Having read several of his books, I have concluded that Ian McEwan annoys me a bit. In both interviews and through his writing, he comes across as rather arrogant. There’s something about the way he not-so-subtly slips in his own opinions (such as those on religion, which seem to come up in every book he writes, no matter the subject) that feels quite patronising. Despite this, I really enjoyed Saturday. I can’t say whether the reason I read it so fast was because compared to Portrait it’s incredibly simple to read, or because I really enjoyed it. I thought it was a bit of a slow start, and it frequently digresses from the plot, but as the story covers one day of one man’s life, I think McEwan can be forgiven for meandering a bit.
Saturday follows Henry Perowne, a respected neurosurgeon, through one very eventful day of his life (Saturday, 15th February 2003). He wakes in the middle of the night, and witnesses what he thinks is a comet, but later discovers was a plane crash. He plays a game of squash with another neurosurgeon. He attends his son’s gig. He is involved in a minor car crash, and swiftly diagnoses the other driver with Huntingdon’s disease. The driver proceeds to ruin a family gathering and fall down a staircase. He muses over life, and humanity, and talks a lot about brains and how they work (not thoughts and dreams and memories, cerebral cortexes and putamens and serenellellenellas – that last one I made up) which gets a bit boring after a while if you’re not interested in brains, but you forgive him for it because he’s a nice guy. It was Perowne’s children, however, who really captured me. His daughter Daisy is an Oxford graduate and a poet. She has elfin grace and an Italian boyfriend called Giulio. I wouldn’t mind being Daisy. His son Theo is a dark-haired, dark-eyed blues musician, who makes beautiful music I wish I could hear.

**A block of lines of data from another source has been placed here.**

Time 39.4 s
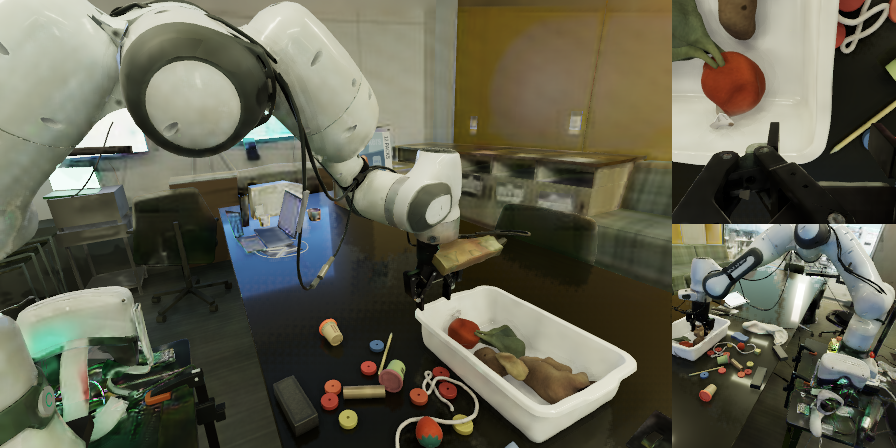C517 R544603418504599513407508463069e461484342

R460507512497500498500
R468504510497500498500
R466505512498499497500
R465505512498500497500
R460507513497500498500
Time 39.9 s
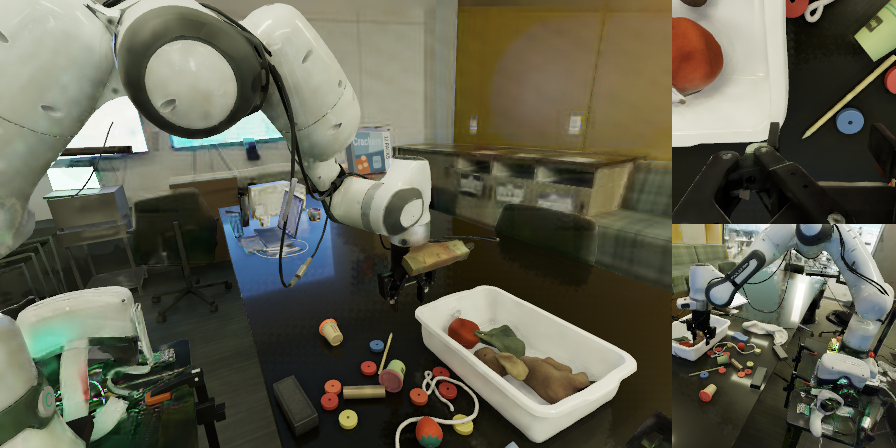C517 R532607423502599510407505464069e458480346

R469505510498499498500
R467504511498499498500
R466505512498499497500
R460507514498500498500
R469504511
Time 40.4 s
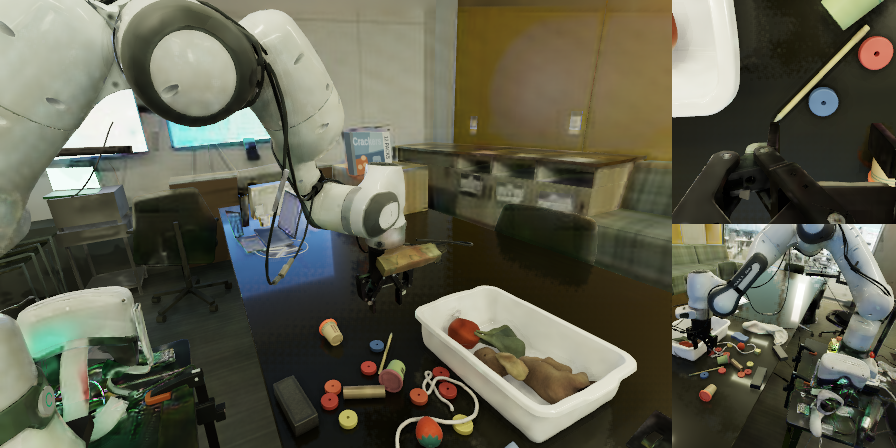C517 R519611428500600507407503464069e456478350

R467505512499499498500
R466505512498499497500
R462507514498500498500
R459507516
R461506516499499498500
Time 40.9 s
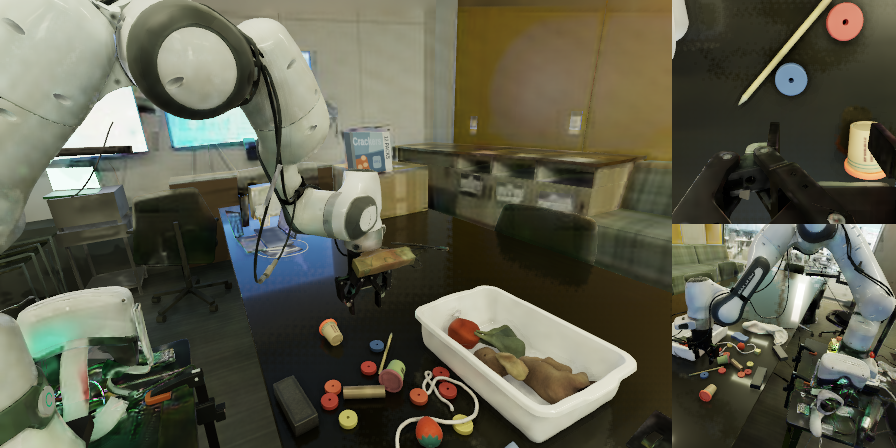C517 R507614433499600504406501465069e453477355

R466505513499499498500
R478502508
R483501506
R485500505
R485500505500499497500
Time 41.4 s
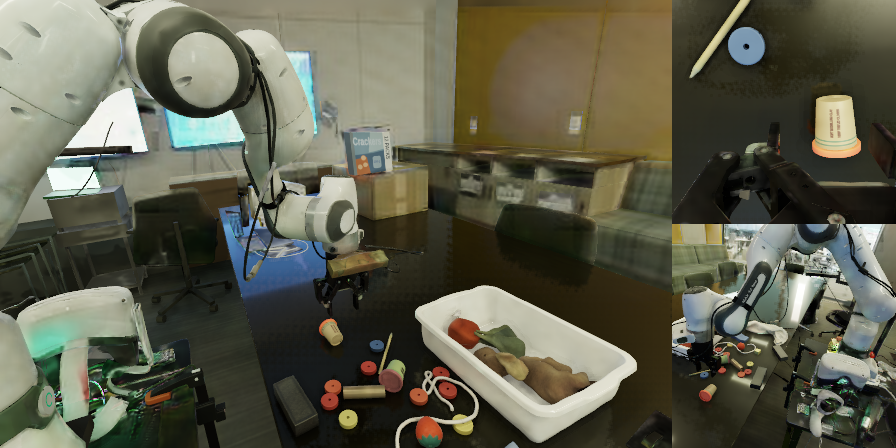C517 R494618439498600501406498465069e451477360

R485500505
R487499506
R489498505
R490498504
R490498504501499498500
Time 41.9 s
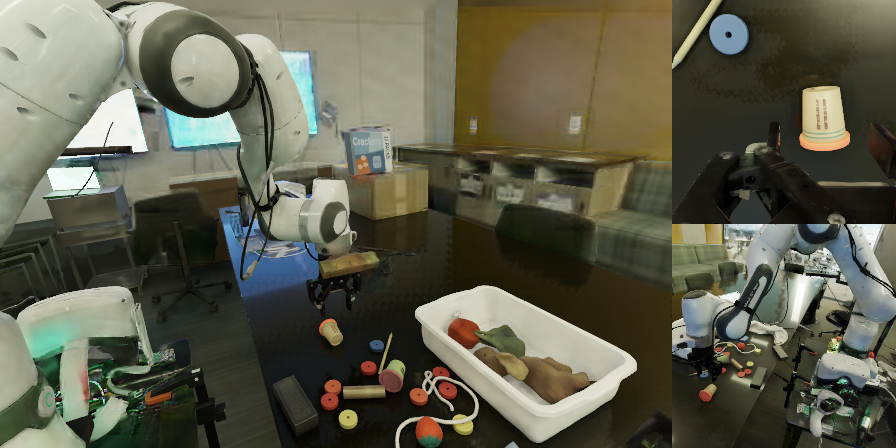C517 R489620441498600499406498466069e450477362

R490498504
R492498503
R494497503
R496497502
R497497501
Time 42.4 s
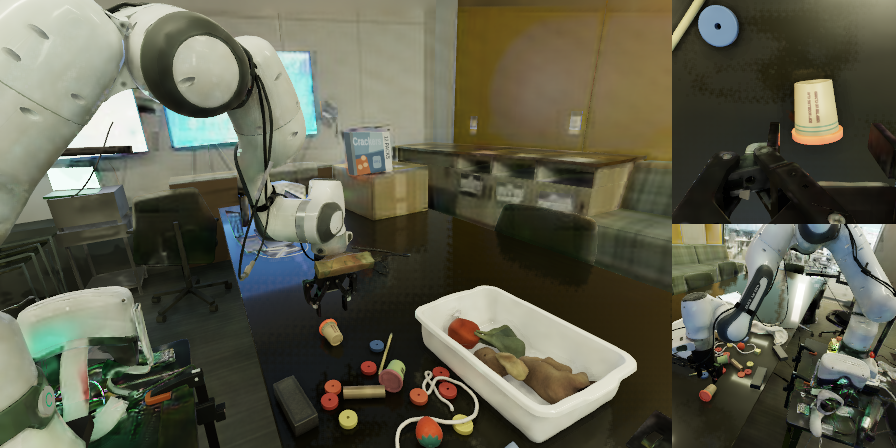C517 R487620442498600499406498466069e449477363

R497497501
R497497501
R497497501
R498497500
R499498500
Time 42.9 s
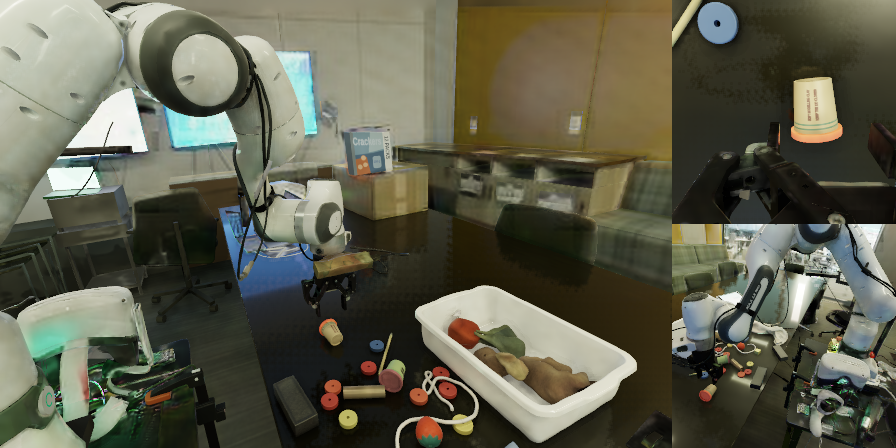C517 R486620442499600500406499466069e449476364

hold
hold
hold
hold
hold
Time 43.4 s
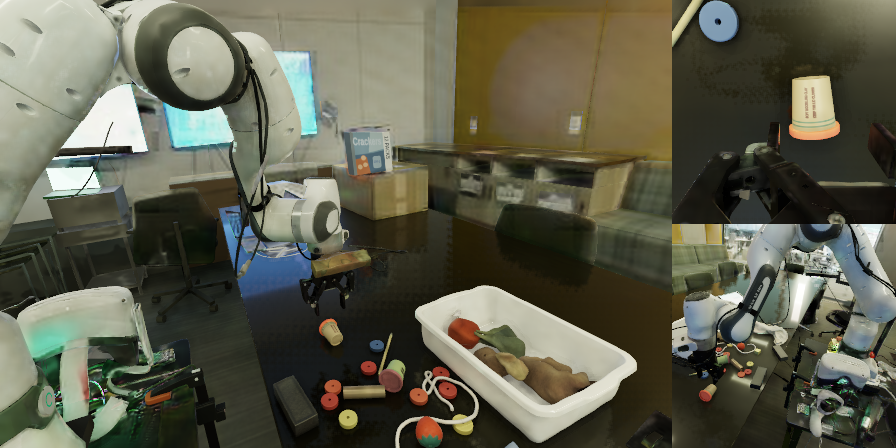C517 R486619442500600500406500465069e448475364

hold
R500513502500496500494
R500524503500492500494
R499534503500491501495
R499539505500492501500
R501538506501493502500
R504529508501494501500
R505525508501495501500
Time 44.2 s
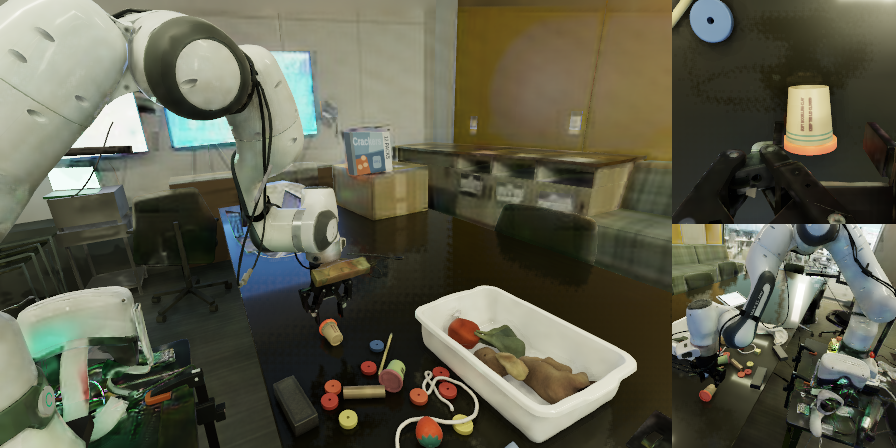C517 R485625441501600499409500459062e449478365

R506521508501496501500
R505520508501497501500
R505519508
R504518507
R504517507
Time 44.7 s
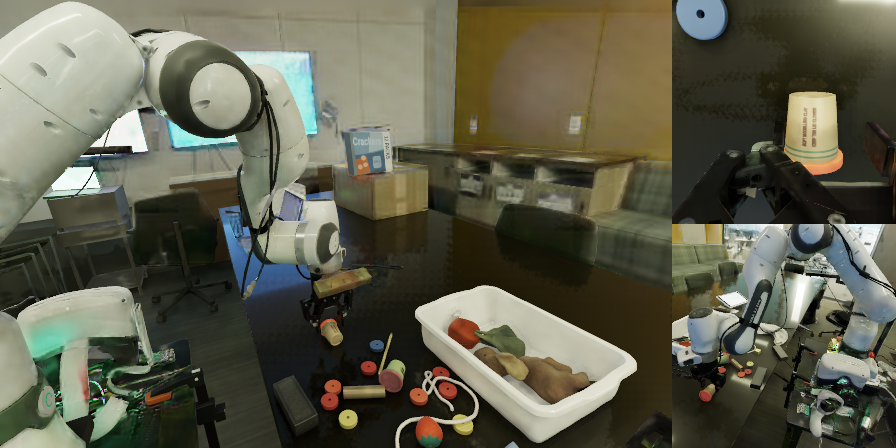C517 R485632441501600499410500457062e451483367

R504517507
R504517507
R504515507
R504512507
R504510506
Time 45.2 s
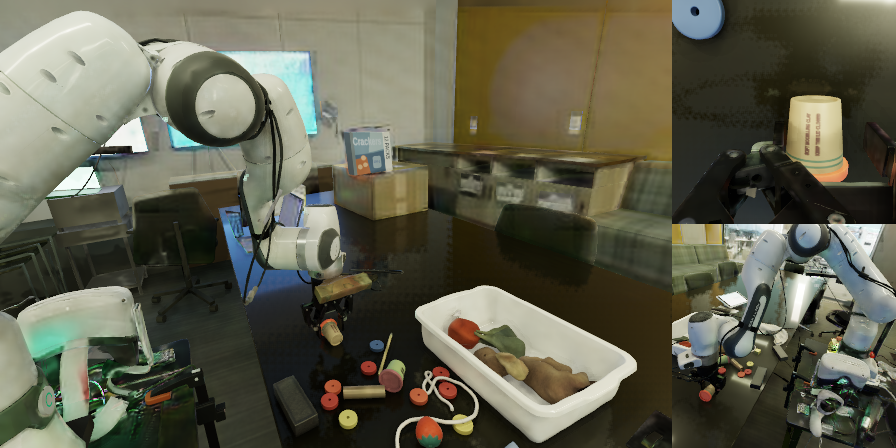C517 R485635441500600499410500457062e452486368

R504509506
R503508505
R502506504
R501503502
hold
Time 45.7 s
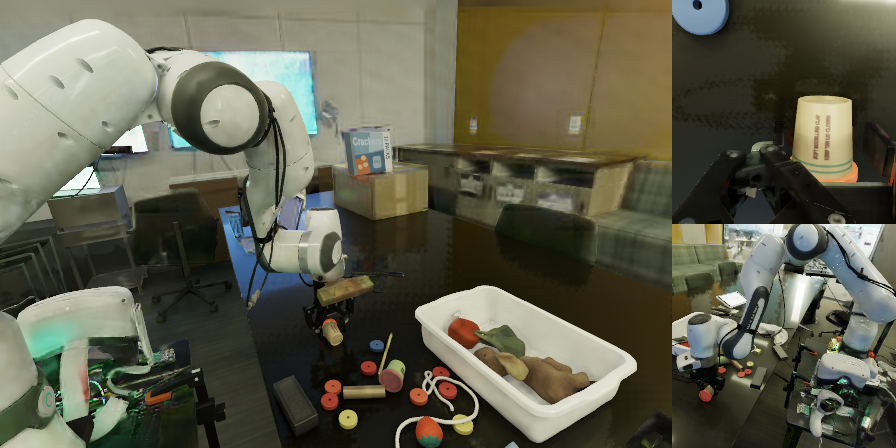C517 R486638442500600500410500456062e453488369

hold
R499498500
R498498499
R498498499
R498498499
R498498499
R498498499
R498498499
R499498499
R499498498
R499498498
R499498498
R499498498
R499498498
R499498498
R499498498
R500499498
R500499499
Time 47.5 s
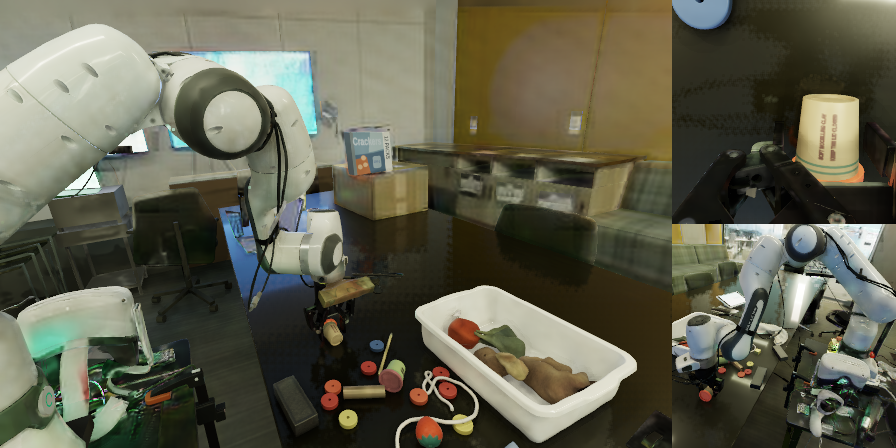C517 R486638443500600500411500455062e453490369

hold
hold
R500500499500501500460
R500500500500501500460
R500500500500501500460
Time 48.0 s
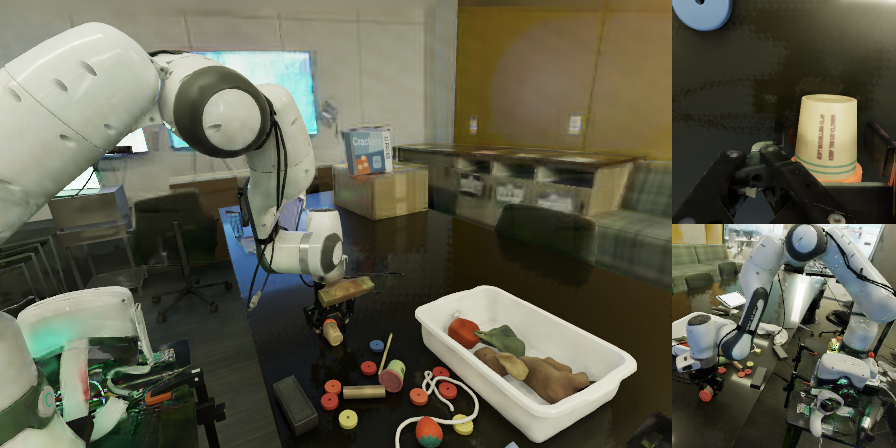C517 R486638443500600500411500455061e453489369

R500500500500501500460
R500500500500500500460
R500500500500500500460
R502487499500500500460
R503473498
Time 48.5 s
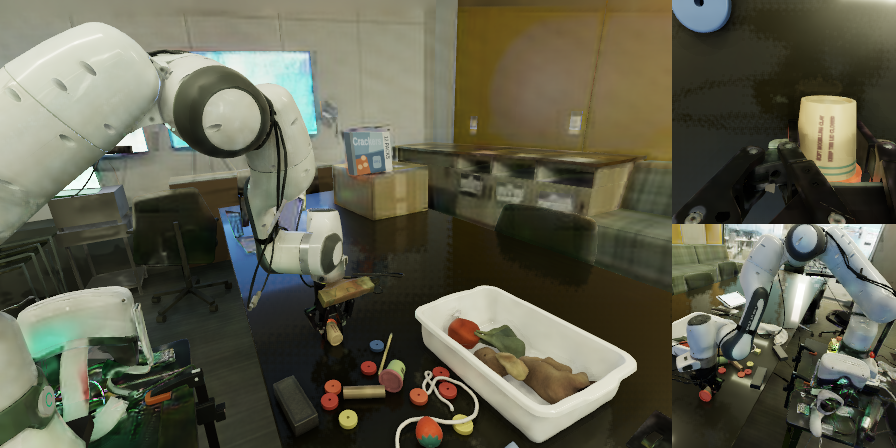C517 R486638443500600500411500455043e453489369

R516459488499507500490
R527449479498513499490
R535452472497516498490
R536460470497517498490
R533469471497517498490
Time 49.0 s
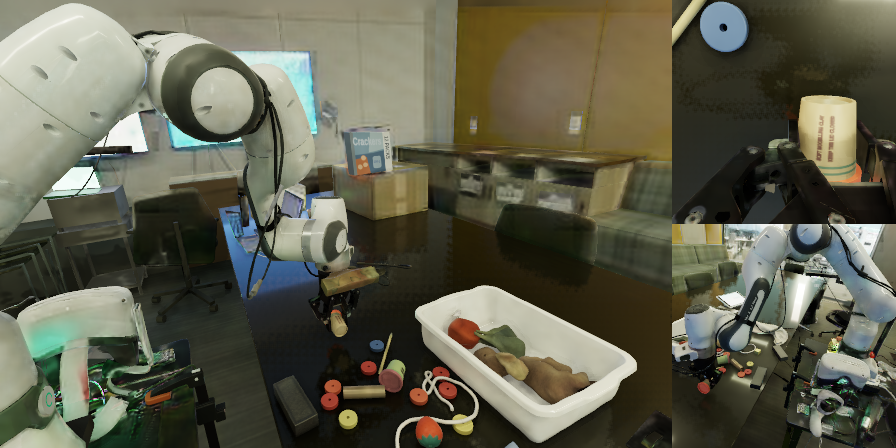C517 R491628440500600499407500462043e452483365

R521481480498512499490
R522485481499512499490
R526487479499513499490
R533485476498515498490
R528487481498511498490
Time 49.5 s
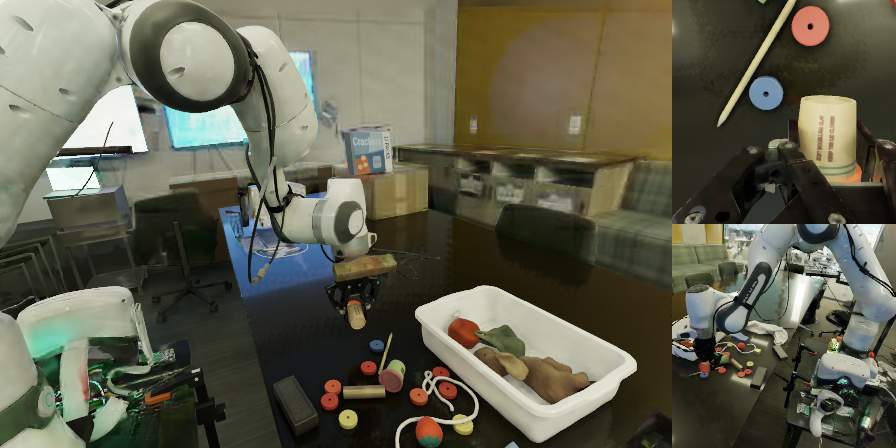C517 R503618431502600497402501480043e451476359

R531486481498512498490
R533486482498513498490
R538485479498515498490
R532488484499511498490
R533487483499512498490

Perhaps, just perhaps, Saturday is making me rethink my slight dislike of Ian McEwan. If he wrote like this more often, I would like him more. The book still has passages about religion being a load of rubbish, and the main character again works in the field of science, but Henry’s not arrogant about it and doesn’t try to shove his beliefs down the readers’ throat. Maybe I’ll try another McEwan at some point, but I doubt I’ll like it more than I liked this one.
Favourite quote: “These are the rare moments when musicians together touch something sweeter…This is when they give us a glimpse of what we might be, of our best selves, and of an impossible world in which you give everything you have to others, but lose nothing of yourself.”